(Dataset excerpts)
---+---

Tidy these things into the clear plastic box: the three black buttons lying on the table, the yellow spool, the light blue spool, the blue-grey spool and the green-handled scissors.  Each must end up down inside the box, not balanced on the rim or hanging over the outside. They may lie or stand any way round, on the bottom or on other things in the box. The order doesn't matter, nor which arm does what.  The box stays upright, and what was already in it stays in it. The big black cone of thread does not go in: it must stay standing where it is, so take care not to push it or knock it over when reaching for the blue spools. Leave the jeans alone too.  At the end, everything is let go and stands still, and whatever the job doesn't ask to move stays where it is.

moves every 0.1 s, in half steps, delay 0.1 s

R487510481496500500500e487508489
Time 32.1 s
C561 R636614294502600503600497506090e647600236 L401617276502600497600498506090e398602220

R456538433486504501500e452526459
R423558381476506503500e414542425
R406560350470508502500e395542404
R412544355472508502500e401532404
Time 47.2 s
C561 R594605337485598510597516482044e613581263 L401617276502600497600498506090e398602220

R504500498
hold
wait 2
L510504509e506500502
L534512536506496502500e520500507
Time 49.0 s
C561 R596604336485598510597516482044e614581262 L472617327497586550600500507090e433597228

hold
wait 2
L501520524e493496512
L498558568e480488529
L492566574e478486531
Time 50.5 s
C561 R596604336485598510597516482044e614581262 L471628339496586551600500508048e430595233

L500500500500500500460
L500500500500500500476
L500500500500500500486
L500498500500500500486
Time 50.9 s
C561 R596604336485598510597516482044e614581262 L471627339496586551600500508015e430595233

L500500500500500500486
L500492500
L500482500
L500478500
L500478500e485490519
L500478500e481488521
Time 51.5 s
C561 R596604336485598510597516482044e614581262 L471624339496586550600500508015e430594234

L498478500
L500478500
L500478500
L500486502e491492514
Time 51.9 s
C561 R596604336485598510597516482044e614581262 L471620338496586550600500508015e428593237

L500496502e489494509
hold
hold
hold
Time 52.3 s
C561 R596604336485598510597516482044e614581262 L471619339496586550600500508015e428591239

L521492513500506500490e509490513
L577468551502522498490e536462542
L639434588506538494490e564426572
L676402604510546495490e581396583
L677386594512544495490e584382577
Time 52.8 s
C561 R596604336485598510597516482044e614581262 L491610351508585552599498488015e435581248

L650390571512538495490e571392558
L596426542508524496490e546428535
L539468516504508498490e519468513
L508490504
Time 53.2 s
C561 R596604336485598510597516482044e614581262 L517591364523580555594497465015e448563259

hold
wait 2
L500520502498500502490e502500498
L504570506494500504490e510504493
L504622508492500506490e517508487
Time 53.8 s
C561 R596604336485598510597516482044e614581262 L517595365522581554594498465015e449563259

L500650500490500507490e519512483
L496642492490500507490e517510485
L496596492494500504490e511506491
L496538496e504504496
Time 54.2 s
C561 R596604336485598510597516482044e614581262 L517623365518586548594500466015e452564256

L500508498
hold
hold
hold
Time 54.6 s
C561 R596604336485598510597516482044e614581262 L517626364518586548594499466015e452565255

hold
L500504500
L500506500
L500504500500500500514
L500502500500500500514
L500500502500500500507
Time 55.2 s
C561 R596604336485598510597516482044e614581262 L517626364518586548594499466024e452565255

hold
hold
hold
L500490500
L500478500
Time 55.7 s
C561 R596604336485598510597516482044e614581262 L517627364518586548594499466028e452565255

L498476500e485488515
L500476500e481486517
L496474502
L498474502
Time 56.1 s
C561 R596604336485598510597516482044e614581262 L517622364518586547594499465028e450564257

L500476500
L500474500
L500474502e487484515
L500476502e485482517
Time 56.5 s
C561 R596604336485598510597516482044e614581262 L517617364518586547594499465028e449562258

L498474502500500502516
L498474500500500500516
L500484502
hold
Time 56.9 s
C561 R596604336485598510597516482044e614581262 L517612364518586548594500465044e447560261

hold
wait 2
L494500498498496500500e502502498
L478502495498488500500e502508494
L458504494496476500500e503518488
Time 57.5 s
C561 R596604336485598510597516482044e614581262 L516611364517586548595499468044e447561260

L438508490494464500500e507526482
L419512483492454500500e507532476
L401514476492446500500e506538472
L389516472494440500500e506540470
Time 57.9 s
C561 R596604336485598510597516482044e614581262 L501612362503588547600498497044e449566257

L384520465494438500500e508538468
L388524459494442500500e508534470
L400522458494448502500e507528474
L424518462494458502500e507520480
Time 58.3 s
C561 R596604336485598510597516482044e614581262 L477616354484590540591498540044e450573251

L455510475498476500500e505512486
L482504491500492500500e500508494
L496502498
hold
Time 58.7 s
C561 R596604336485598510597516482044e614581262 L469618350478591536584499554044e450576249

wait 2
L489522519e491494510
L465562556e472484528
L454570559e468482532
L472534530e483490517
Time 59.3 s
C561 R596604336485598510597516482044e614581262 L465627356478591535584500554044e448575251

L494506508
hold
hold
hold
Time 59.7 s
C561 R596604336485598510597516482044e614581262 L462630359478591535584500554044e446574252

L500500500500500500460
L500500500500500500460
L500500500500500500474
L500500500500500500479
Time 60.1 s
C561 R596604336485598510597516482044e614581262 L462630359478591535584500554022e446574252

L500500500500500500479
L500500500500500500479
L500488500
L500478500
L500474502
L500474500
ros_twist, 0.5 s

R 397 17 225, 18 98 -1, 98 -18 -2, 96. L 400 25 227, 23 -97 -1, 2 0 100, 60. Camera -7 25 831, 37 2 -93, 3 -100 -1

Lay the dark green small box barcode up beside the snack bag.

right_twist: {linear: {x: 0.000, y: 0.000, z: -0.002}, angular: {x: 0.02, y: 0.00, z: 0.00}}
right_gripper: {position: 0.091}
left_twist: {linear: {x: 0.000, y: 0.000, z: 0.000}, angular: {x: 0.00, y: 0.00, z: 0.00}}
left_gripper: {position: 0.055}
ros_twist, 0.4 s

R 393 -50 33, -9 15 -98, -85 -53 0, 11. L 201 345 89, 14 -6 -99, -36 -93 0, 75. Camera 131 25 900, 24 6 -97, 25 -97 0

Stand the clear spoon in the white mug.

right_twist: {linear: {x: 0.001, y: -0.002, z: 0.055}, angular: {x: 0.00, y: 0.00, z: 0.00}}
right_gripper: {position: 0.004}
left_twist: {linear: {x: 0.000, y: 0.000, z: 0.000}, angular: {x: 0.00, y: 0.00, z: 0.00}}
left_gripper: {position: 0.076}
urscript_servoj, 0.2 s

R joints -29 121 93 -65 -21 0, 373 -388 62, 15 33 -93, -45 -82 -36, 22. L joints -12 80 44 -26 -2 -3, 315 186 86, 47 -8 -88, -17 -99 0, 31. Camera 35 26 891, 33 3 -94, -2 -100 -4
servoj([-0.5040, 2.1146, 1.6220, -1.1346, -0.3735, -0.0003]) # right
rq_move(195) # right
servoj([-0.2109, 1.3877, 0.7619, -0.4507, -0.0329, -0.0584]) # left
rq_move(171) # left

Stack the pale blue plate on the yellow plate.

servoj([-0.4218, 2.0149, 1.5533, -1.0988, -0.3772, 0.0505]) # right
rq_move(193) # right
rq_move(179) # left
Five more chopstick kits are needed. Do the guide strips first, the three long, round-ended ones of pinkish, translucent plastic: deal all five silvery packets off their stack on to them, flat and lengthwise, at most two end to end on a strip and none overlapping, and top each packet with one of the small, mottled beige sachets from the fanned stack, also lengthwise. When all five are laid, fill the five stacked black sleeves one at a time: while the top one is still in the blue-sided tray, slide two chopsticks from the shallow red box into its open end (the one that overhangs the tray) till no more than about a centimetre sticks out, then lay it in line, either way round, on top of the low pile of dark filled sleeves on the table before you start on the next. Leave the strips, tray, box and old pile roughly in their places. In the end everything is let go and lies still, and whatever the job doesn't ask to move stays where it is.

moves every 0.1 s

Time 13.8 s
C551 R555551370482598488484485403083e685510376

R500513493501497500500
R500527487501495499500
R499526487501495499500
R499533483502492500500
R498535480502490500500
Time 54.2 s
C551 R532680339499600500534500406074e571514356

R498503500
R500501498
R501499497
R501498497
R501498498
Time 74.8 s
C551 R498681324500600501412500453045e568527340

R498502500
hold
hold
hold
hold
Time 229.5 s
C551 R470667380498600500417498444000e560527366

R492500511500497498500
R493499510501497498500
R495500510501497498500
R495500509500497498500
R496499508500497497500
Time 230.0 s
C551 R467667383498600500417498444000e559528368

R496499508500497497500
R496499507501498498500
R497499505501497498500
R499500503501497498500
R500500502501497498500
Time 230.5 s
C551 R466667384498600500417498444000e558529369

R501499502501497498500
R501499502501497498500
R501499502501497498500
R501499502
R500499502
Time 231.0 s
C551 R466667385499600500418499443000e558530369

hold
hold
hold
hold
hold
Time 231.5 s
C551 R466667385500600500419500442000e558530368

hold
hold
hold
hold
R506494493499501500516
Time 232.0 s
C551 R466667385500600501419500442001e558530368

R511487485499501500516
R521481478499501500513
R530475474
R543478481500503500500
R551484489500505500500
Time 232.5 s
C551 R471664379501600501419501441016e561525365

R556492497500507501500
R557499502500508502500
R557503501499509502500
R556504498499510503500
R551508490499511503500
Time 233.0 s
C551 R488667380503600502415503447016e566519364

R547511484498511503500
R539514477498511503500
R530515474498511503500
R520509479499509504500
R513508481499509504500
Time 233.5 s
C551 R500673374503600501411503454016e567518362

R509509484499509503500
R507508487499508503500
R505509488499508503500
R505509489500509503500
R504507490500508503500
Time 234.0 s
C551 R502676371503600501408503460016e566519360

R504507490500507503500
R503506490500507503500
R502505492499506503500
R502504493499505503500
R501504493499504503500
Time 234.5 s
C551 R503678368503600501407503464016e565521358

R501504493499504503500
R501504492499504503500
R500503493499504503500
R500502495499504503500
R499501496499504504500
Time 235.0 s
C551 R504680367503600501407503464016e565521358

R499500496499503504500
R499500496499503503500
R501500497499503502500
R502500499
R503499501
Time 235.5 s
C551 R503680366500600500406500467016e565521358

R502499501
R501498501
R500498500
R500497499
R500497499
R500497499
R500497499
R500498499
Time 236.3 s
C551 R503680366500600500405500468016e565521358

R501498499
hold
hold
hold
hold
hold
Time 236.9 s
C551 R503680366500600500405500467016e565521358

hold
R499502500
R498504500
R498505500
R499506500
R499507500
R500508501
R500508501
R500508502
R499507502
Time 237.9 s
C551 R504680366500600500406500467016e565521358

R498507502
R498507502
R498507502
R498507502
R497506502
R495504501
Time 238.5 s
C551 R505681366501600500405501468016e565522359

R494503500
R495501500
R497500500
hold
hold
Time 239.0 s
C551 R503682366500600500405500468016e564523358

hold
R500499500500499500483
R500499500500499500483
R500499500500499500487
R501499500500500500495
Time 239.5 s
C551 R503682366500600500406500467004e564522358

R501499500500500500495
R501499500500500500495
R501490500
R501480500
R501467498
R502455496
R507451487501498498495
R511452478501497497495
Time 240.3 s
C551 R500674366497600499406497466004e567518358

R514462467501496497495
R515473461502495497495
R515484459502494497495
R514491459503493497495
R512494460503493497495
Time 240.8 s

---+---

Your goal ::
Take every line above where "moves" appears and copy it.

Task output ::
moves every 0.1 s, in half steps, delay 0.1 s
moves every 0.1 s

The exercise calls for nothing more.